The Supreme Court of India, through a series of landmark decisions, has facilitated the organic growth and expansion of the right to privacy. The legal development of this right over the years has been significant.

  • M.p. sharma v. Satish Chandra (1954): It is one of the first cases in India that dealt with the right to privacy in India. An eight-judge bench was convened to decide on the constitutionality of the search and seizure provisions of the CrPC. The court did not recognize any right to privacy and ruled that the search and seizure provisions did not violate the right to privacy, as there is no explicit provision in the Indian Constitution addressing the right to privacy.
  • Kharak Singh v. State of UP:A seven-judge bench of the Supreme Court addressed the fundamental issue of whether it was appropriate for the police to conduct surveillance on individuals with criminal records and carry out domiciliary visits under Regulation 236(b) of the UP Police Regulation. The petitioner challenged this practice, arguing that it violated personal liberty, which is protected under Article 21 of the Constitution. The Court observed that the police’s domiciliary visits during night were unconstitutional, infringing upon the petitioner’s fundamental rights. Consequently, the Court ruled that the domiciliary visits violated the petitioner’s right to live a dignified and free life.
  • Another landmark decision pertaining to the matter was that of People’s Union of Civil Liberties v. Union of India (1996).This decision in 1997 was decided in favour of the right to privacy of an individual. It was held that phone tapping in the name of executive surveillance is an infringement of the fundamental right, throwing light on the right to privacy in the Indian legal regime. Therefore, it was held that the very act is an infringement of rights provided under Article 21 of the Constitution of India.
  • However, in 2017, the Supreme Court in a landmark judgment in K.S. Puttaswamy v. Union of India, overturned both the M.P. Sharma and Kharak Singh decisions. The central issue in the case was whether the Constitution guaranteed the right to privacy. The Attorney General of India contended that privacy was not encompassed within the fundamental rights guaranteed to Indian citizens. It was held that the right to privacy is a fundamental right. Justice D.Y. Chandrachud, in his opinion, emphasized the necessity of creating a robust framework for data protection to safeguard the interests of both the State and its citizens. Justice S.A. Bobde, affirmed that the right to privacy is an integral aspect of personal liberty and is guaranteed under Article 21 of the Constitution.

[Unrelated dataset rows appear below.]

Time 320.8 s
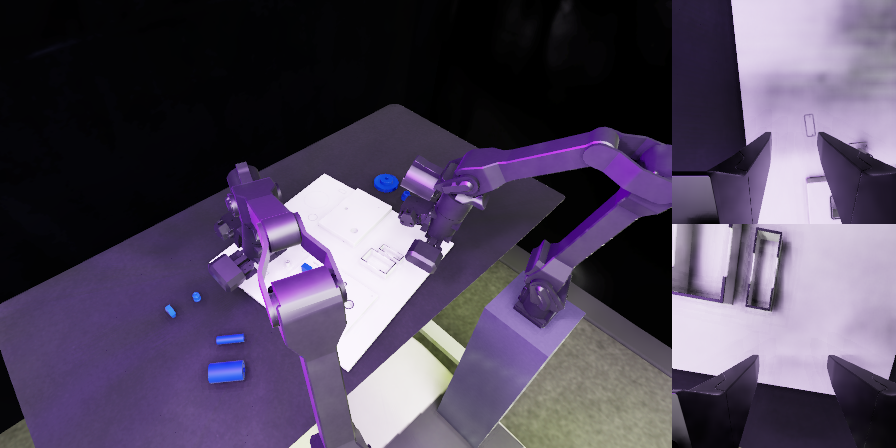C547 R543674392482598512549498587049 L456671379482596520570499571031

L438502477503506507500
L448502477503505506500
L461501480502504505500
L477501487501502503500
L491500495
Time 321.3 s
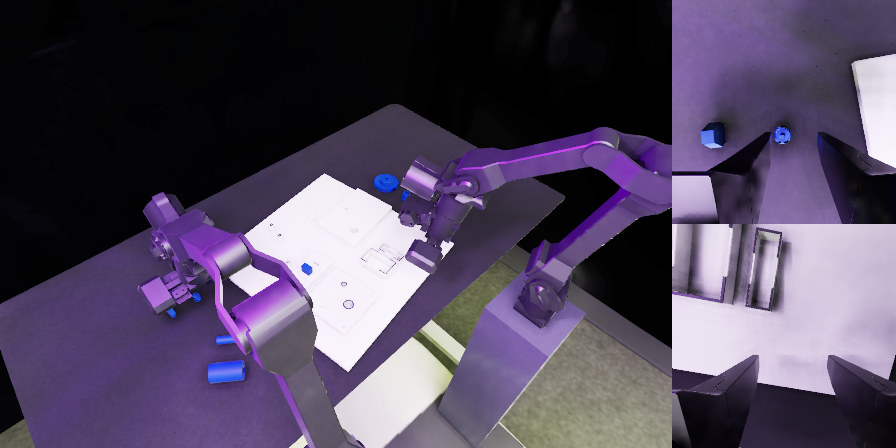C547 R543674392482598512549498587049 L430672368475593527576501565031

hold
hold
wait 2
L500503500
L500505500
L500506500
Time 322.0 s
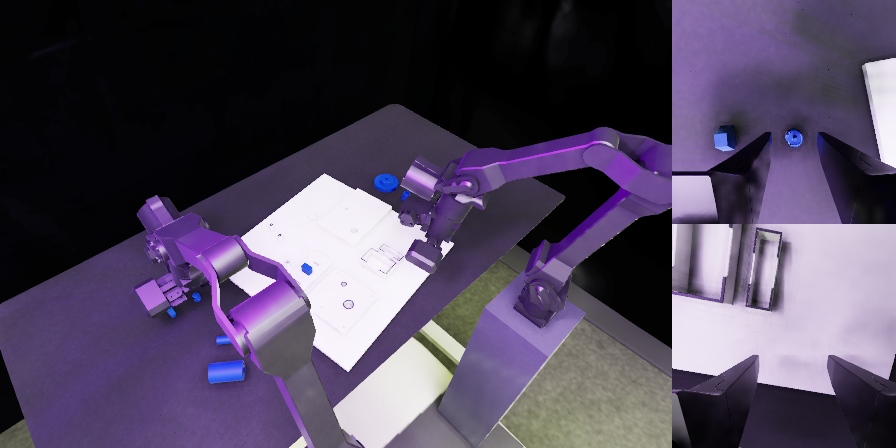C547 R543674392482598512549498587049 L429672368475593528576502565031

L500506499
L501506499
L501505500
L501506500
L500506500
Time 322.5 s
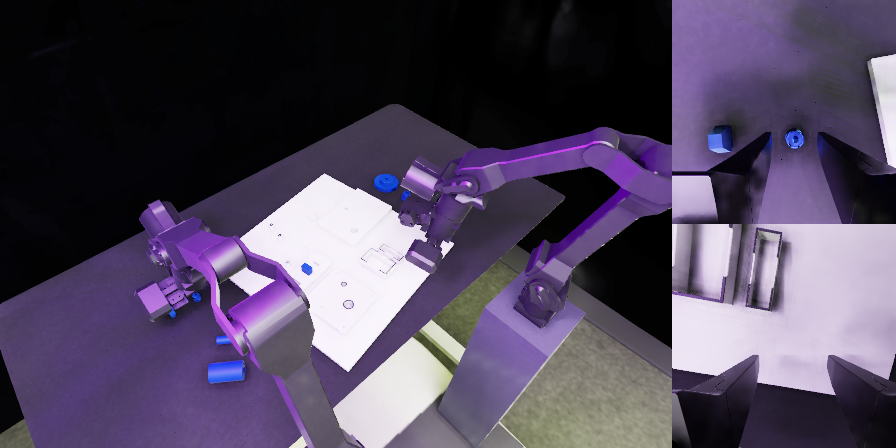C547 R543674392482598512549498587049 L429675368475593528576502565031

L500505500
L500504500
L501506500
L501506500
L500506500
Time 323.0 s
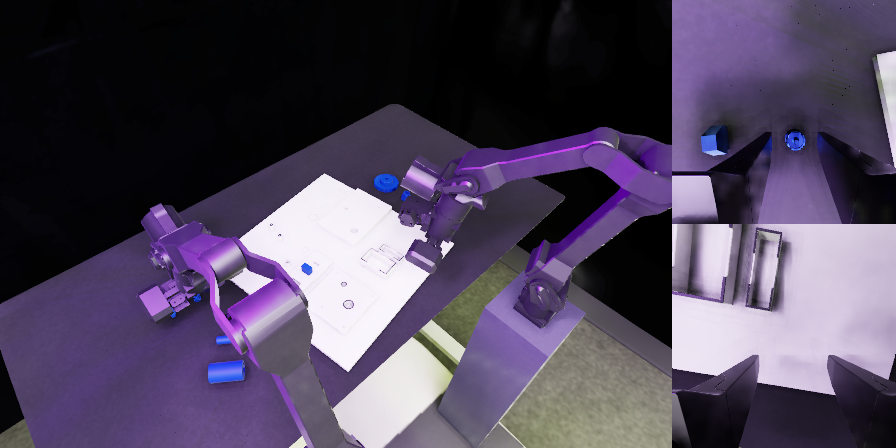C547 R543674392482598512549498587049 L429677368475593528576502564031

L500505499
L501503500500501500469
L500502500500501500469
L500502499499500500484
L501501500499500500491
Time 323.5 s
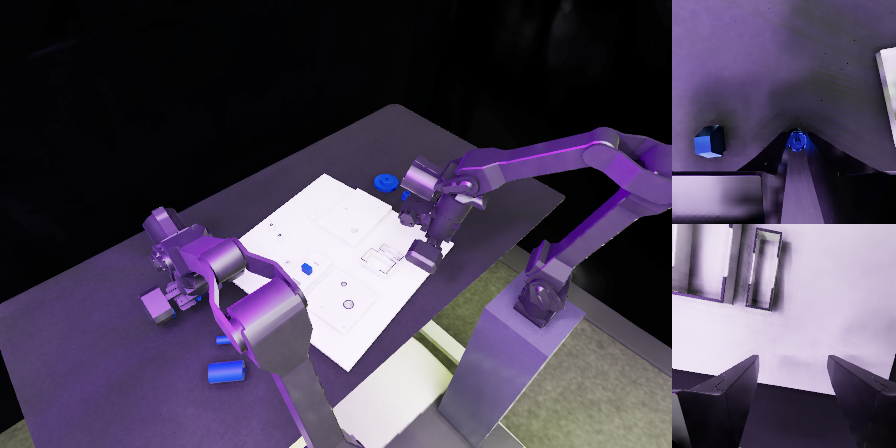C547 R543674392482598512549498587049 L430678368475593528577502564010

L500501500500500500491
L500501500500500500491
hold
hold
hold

EVOLUTION OF DIGITAL PERSONAL DATA PROTECTION ACT 2023

Use of personal data is regulated under the Information Technology (IT) Act, 2000. In 2017, the Supreme Court of India, in the case of Justice K.S. Puttaswamy vs. Union of India and Others, recognized the right to privacy as a fundamental right under Article 21.  Following this ruling, the Government of India constituted a committee of experts in 2018, chaired by Justice B.N. Srikrishna,   The committee submitted its report in July 2018. Based on the recommendation of the committee, the personal data protection act, 2019 was introduced in Lok sabha in 2019. The act was referred to the joint parliamentary committee which submitted its report in 2021. In august 2022, the act was withdrawn from parliament. In November 2022, the Ministry of Electronics and Information Technology released a draft legislation on the data protection framework for public consultation. In July 2023, the Cabinet approved the revised Digital Personal Data Protection Bill, 2023, based on the 2022 draft. The bill was introduced in the Lok Sabha in August 2023, passed by the Lok Sabha, and subsequently approved by the Rajya Sabha. After receiving the President’s assent on August 11, 2023, the Digital Personal Data Protection Bill, 2023 officially came into force, concluding a lengthy process of discussions and debates.

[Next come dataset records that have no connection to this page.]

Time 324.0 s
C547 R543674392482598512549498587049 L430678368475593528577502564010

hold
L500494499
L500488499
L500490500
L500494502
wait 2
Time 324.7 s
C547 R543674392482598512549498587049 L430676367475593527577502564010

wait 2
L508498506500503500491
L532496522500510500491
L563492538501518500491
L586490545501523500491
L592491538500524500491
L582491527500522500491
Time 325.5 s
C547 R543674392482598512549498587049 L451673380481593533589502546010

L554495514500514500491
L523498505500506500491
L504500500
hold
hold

PROVISION OF THE DIGITAL PERSONAL DATA PROTECTION ACT 

PURPOSE OF THE ACT

It aims to regulate how personal data is collected, stored, processed, and shared in the digital age.
The act’s main goal is to enhance data security and give individuals more control over their personal information.

APPLICABILITY 

According to Section 3, the scope of the DPDP Act extends to the processing of digital personal data within India, where such data is:

  • Collected online, or
  • Collected offline and subsequently made available in a digital form.

It will also apply to the processing of personal data outside India if goods or services are being offered in India.

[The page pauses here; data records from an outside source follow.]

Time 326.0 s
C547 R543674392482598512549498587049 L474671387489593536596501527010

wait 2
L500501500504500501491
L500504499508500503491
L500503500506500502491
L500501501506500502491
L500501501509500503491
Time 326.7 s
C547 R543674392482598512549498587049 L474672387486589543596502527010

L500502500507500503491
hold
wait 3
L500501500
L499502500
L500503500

According to Section 3(c)(i), the Act does not apply to personal data processed by an individual for any personal or domestic purpose.

(ii) The Act also does not apply to personal data that is made publicly available:

  • (a) by the data principal to whom such personal data relates, or
  • (b) by any other person who is under an obligation to make such personal data publicly available.

CONSENT UNDER DPDP ACT

According to Section 6, the DPDPA mandates that data fiduciaries—organizations that handle personal data—may process it only for lawful purposes after obtaining consent from individuals before processing their information. The consent must be free, for a specific purpose, informed, unconditional, and unambiguous. The DPDPA allows for both express and implied consent.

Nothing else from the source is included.